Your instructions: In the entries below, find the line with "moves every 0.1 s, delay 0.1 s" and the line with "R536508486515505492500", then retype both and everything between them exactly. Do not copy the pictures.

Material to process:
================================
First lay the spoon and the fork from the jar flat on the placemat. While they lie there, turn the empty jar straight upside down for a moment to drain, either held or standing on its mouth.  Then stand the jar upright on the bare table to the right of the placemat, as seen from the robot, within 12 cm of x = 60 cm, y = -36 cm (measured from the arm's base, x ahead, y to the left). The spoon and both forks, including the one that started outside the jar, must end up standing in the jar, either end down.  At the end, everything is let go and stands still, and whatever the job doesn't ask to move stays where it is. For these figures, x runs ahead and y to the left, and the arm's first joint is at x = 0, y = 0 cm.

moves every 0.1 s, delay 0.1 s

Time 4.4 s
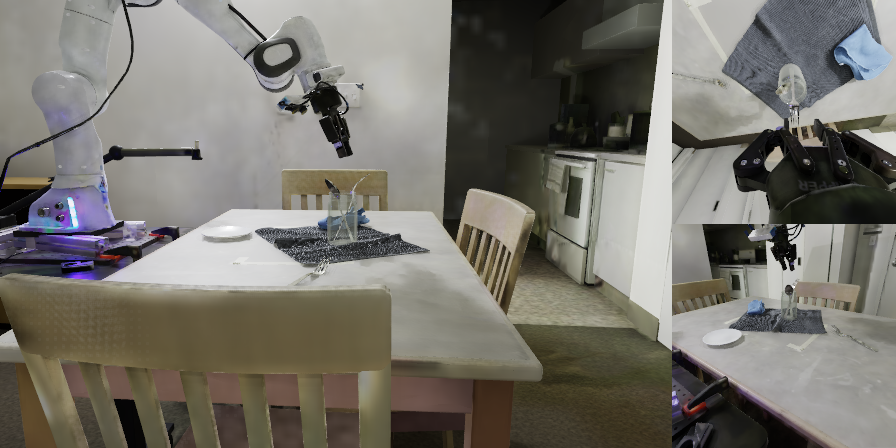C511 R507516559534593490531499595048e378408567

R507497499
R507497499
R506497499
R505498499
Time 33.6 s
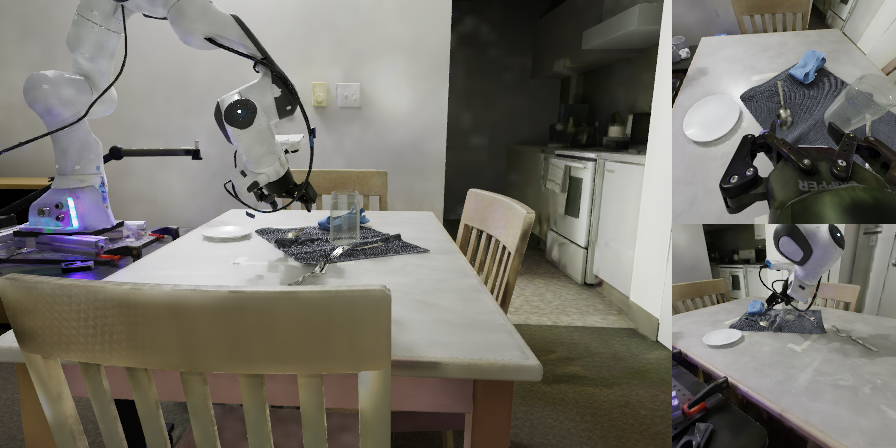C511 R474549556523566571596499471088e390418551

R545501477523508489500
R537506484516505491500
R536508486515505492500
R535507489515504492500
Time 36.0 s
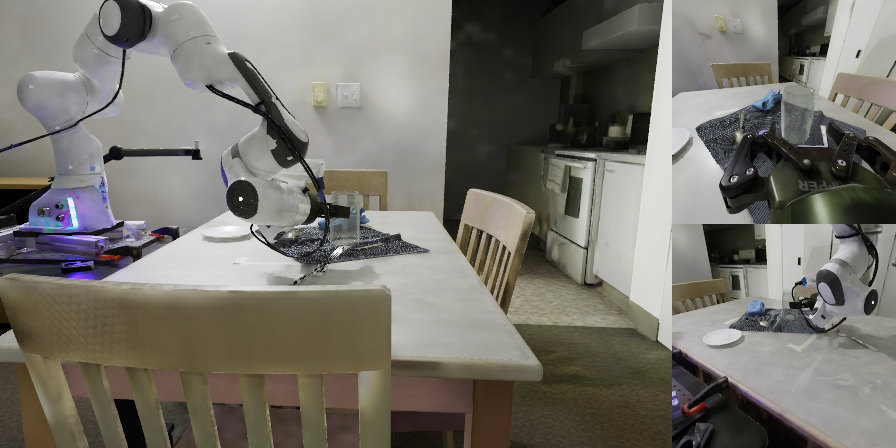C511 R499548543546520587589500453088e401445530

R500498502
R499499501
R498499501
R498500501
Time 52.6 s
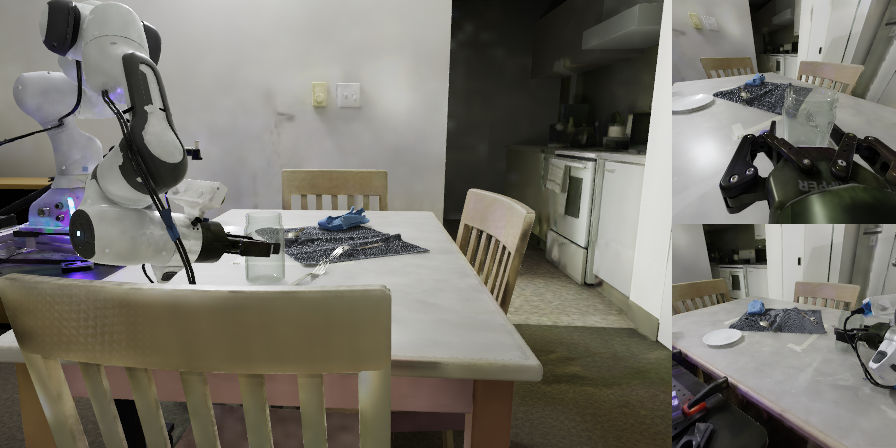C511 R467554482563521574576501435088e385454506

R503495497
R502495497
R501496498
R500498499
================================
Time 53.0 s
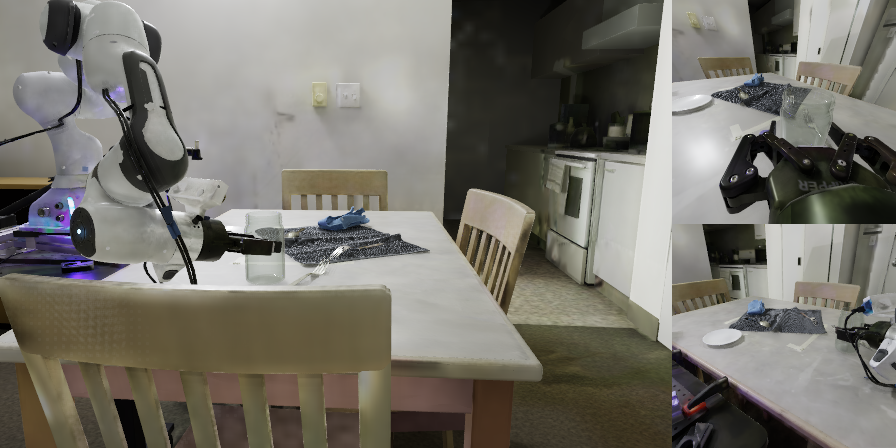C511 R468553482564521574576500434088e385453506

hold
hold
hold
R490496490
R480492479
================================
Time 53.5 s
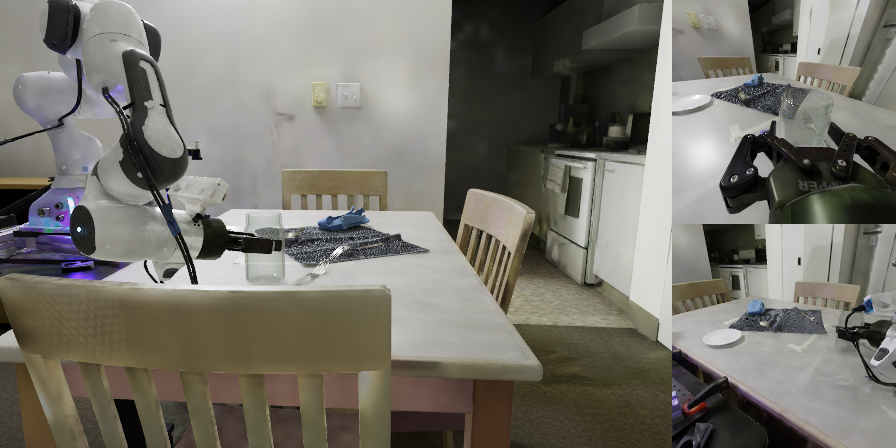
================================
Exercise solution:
moves every 0.1 s, delay 0.1 s

Time 4.4 s
C511 R507516559534593490531499595048e378408567

R507497499
R507497499
R506497499
R505498499
Time 33.6 s
C511 R474549556523566571596499471088e390418551

R545501477523508489500
R537506484516505491500
R536508486515505492500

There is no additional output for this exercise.